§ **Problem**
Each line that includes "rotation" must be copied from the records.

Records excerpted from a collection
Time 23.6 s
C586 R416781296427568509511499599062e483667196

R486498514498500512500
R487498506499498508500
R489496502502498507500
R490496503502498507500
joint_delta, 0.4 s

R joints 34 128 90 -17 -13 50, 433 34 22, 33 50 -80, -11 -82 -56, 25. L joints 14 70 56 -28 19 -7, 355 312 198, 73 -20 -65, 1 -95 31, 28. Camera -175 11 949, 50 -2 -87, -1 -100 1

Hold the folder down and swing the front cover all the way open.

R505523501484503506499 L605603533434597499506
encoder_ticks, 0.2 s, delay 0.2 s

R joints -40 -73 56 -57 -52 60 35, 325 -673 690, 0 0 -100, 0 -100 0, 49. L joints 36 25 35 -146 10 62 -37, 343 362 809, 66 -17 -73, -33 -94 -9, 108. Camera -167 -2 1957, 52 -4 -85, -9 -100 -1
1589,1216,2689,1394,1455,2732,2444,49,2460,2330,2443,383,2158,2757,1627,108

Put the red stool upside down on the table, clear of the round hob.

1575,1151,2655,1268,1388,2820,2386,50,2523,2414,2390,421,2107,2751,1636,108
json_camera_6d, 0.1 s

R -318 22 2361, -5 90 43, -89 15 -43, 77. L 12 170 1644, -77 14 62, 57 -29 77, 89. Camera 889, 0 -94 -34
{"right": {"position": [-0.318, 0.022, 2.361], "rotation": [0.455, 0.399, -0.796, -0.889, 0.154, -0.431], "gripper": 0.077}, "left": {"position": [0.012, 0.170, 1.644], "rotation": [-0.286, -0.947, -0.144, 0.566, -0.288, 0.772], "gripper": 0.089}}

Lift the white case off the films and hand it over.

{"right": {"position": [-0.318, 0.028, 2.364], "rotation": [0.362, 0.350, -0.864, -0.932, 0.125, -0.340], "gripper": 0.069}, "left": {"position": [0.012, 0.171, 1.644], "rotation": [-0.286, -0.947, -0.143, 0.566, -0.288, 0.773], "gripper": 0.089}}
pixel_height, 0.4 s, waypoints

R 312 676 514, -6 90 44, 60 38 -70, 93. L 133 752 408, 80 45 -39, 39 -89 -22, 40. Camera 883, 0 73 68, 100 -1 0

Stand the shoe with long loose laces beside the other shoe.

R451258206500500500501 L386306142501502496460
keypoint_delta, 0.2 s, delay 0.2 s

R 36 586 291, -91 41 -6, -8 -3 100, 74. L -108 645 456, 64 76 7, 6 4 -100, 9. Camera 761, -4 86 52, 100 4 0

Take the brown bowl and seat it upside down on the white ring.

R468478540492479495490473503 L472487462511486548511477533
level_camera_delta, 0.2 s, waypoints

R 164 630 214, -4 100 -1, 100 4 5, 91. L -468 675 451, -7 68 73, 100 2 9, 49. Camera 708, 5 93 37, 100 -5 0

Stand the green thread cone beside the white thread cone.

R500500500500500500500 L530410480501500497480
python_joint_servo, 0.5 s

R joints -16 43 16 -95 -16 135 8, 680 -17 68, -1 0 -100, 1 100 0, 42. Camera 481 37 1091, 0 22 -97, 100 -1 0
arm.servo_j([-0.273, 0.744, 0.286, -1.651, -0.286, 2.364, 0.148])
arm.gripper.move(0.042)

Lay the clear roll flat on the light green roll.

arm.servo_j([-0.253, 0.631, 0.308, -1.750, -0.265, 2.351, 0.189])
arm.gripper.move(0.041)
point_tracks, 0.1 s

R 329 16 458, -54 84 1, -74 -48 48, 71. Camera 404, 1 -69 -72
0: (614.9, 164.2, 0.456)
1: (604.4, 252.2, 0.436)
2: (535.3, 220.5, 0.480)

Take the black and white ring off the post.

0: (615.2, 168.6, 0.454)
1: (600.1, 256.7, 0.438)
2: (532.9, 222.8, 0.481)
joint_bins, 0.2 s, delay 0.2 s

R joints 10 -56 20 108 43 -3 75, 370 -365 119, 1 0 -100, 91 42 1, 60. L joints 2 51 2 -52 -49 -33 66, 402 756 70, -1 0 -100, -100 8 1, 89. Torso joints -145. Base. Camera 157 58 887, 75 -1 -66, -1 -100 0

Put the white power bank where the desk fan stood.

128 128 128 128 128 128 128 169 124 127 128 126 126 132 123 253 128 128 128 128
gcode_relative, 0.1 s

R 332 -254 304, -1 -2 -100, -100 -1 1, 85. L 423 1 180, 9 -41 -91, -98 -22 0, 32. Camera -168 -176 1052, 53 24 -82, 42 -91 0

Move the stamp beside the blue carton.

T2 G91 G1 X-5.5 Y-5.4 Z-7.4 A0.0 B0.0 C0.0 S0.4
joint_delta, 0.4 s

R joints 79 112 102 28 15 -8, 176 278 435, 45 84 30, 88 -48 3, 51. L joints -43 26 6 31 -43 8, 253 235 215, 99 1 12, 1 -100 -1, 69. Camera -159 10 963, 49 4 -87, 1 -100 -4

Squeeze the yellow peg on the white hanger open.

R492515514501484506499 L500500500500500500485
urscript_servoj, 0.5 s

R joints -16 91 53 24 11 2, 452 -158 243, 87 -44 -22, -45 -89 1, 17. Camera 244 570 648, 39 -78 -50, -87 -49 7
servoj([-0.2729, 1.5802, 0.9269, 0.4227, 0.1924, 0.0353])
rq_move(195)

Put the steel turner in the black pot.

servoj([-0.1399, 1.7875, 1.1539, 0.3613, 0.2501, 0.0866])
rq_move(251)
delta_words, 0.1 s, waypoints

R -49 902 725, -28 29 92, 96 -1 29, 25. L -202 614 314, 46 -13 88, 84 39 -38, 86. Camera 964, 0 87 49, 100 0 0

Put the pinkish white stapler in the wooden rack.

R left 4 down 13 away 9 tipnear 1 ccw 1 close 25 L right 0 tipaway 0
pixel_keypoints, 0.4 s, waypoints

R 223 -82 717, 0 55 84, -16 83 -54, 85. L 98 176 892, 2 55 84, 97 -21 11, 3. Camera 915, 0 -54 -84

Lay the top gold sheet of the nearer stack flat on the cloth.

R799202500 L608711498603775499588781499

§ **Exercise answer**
{"right": {"position": [-0.318, 0.022, 2.361], "rotation": [0.455, 0.399, -0.796, -0.889, 0.154, -0.431], "gripper": 0.077}, "left": {"position": [0.012, 0.170, 1.644], "rotation": [-0.286, -0.947, -0.144, 0.566, -0.288, 0.772], "gripper": 0.089}}
{"right": {"position": [-0.318, 0.028, 2.364], "rotation": [0.362, 0.350, -0.864, -0.932, 0.125, -0.340], "gripper": 0.069}, "left": {"position": [0.012, 0.171, 1.644], "rotation": [-0.286, -0.947, -0.143, 0.566, -0.288, 0.773], "gripper": 0.089}}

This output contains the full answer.